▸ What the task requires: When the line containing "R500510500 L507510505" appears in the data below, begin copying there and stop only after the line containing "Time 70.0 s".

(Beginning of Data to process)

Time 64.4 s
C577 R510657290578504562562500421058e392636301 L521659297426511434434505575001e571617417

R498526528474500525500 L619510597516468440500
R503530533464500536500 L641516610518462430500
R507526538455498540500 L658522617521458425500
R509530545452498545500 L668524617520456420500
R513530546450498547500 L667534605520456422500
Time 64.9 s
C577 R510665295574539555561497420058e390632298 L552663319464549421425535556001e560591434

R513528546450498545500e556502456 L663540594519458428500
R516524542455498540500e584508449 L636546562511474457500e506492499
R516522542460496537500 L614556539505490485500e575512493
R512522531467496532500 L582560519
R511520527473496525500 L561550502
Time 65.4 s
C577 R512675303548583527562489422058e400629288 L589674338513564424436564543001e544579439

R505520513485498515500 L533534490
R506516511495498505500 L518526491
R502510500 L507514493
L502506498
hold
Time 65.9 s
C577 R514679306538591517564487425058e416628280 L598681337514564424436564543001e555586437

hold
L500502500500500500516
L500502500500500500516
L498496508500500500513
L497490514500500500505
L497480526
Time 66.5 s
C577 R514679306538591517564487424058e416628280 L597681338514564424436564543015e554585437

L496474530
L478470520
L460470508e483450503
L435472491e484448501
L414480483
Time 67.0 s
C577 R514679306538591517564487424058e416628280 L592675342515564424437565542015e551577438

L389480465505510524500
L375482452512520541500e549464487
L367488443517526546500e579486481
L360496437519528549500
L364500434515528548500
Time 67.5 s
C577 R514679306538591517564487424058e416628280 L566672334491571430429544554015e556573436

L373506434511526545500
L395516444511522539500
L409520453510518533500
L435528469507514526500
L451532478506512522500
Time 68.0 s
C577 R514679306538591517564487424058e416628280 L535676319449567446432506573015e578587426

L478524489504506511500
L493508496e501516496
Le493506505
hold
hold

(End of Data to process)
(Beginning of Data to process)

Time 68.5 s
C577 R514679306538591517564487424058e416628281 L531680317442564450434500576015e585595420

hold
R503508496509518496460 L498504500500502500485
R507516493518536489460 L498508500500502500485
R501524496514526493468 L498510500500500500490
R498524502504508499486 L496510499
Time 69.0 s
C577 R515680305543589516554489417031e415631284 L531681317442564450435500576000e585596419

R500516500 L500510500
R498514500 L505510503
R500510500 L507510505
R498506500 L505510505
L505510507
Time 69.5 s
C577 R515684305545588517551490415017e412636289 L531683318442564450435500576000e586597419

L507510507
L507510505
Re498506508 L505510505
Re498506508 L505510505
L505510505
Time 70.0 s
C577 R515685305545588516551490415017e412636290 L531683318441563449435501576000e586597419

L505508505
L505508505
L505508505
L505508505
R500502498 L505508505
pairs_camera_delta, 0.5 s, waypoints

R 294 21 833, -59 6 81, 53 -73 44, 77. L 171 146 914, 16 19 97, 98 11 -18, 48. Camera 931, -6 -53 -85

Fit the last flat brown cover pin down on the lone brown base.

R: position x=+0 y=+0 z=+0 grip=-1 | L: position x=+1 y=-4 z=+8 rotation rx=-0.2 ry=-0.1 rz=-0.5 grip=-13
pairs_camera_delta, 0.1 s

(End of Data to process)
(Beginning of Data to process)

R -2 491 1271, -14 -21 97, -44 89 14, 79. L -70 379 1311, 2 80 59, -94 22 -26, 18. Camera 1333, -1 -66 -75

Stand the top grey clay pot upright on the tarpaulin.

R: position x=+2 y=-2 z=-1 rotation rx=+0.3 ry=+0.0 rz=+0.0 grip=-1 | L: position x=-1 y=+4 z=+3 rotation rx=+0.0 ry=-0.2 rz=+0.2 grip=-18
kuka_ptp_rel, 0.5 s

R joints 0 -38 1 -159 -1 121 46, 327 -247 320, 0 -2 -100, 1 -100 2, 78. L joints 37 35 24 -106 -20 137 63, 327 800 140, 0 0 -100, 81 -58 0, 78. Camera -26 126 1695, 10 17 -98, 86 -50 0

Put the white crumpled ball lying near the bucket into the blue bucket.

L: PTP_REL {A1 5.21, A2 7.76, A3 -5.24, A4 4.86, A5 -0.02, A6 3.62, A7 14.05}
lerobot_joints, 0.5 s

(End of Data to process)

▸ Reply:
R500510500 L507510505
R498506500 L505510505
L505510507
Time 69.5 s
C577 R515684305545588517551490415017e412636289 L531683318442564450435500576000e586597419

L507510507
L507510505
Re498506508 L505510505
Re498506508 L505510505
L505510505
Time 70.0 s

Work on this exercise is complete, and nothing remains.